View Full Version : Rainbows?
Jeffinator
Feb 16th 2009, 05:28 AM
Confused about rainbows, was there never refracted light before Noah's ark?
Genesis 9.13-15 I have set my bow in the clouds, and it shall be a sign of the covenant between me and the earth. When I bring clouds over the earth and the bow is seen in the clouds, I will remember my covenant that is between me and you and every living creature of all flesh; and the waters shall never again become a flood to destroy all flesh.
Also why does He say He will remember the covenant between Him and every living creature when he sees the rainbow, would He forget?
Joyfulee
Feb 16th 2009, 01:35 PM
Confused about rainbows, was there never refracted light before Noah's ark?
Genesis 9.13-15 I have set my bow in the clouds, and it shall be a sign of the covenant between me and the earth. When I bring clouds over the earth and the bow is seen in the clouds, I will remember my covenant that is between me and you and every living creature of all flesh; and the waters shall never again become a flood to destroy all flesh.
Also why does He say He will remember the covenant between Him and every living creature when he sees the rainbow, would He forget?
I think it is more of a visible reminder to mankind than it is of God remembering. An assurance to mankind of God's promise and of the covenant made. Verse 17 "This is the token of the covenant..."
Bex4Jesus
Feb 16th 2009, 01:50 PM
I understand the OP's question though. I have a hard time accepting that God changed the way light behaves just a few thousand years ago. I mean, that's pretty recent you know!
Bex
Soupy
Feb 16th 2009, 02:00 PM
It's possible that it had never rained before the flood ... therefore a rainbow in the clouds after the flood may have been the first time, nothing to do with changing how light behaves.
Gen 2:5 And every plant of the field before it was in the earth, and every herb of the field before it grew: for the LORD God had not caused it to rain upon the earth, and [there was] not a man to till the ground.

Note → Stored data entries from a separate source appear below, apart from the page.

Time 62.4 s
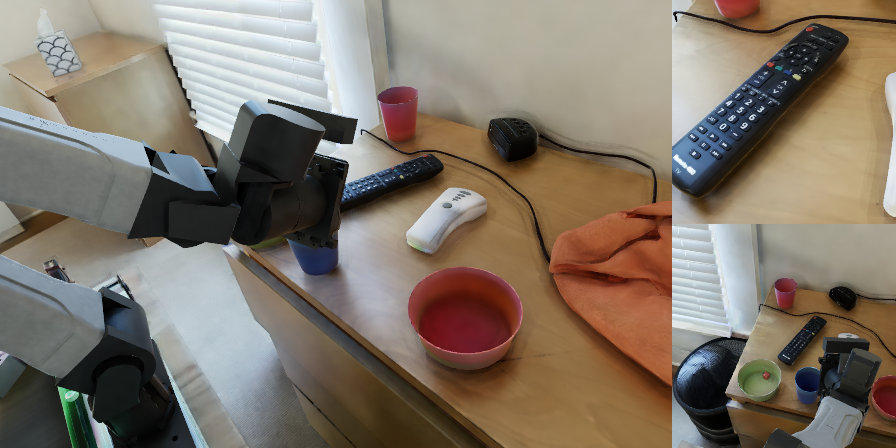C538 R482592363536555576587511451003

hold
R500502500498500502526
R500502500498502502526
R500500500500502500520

Gen 2:6 But there went up a mist from the earth, and watered the whole face of the ground.
Blessings ...
Bex4Jesus
Feb 16th 2009, 02:04 PM
No offense but arguing that God changed the way weather (rain) works a few thousand years ago raises even more questions than the whole thing about rainbows did.
Bex
Soupy
Feb 16th 2009, 02:09 PM
No offense but arguing that God changed the way weather (rain) works a few thousand years ago raises even more questions than the whole thing about rainbows did.
Bex
How so ? .... the flood that destroyed all but 8 people could not be described as normal weather, especially when you add the fountains of the deep to the volume of rain.

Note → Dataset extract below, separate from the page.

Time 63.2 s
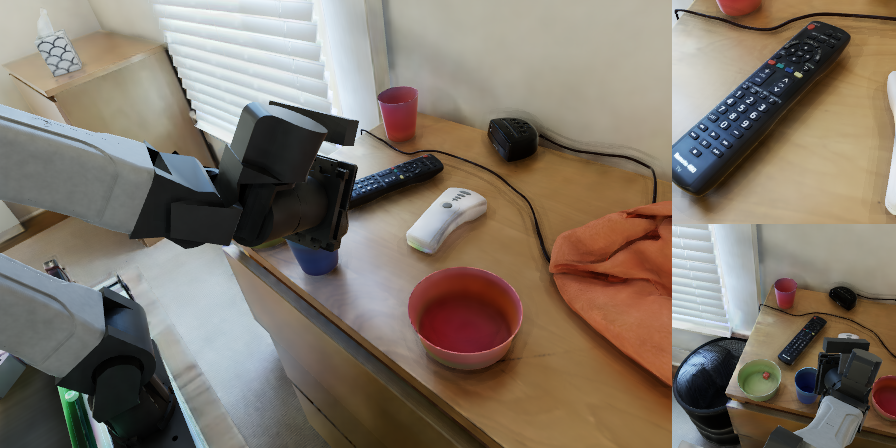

Do you find it strange or disturbing that we serve a God who does things out of the ordinary and changes things from time to time ?
BrckBrln
Feb 16th 2009, 04:18 PM
I obviously (being an OEC) believe there were rainbows before the flood. God, then, just gave it a new meaning. And God 'remembering' seems to be anthropomorphic languague.
Psalms Fan
Feb 16th 2009, 06:56 PM
Water existed before baptism ever started. Bread and wine existed before the Last Supper. Rainbows probably existed before the flood ended.
Soupy
Feb 16th 2009, 07:45 PM
Water existed before baptism ever started. Bread and wine existed before the Last Supper. Rainbows probably existed before the flood ended.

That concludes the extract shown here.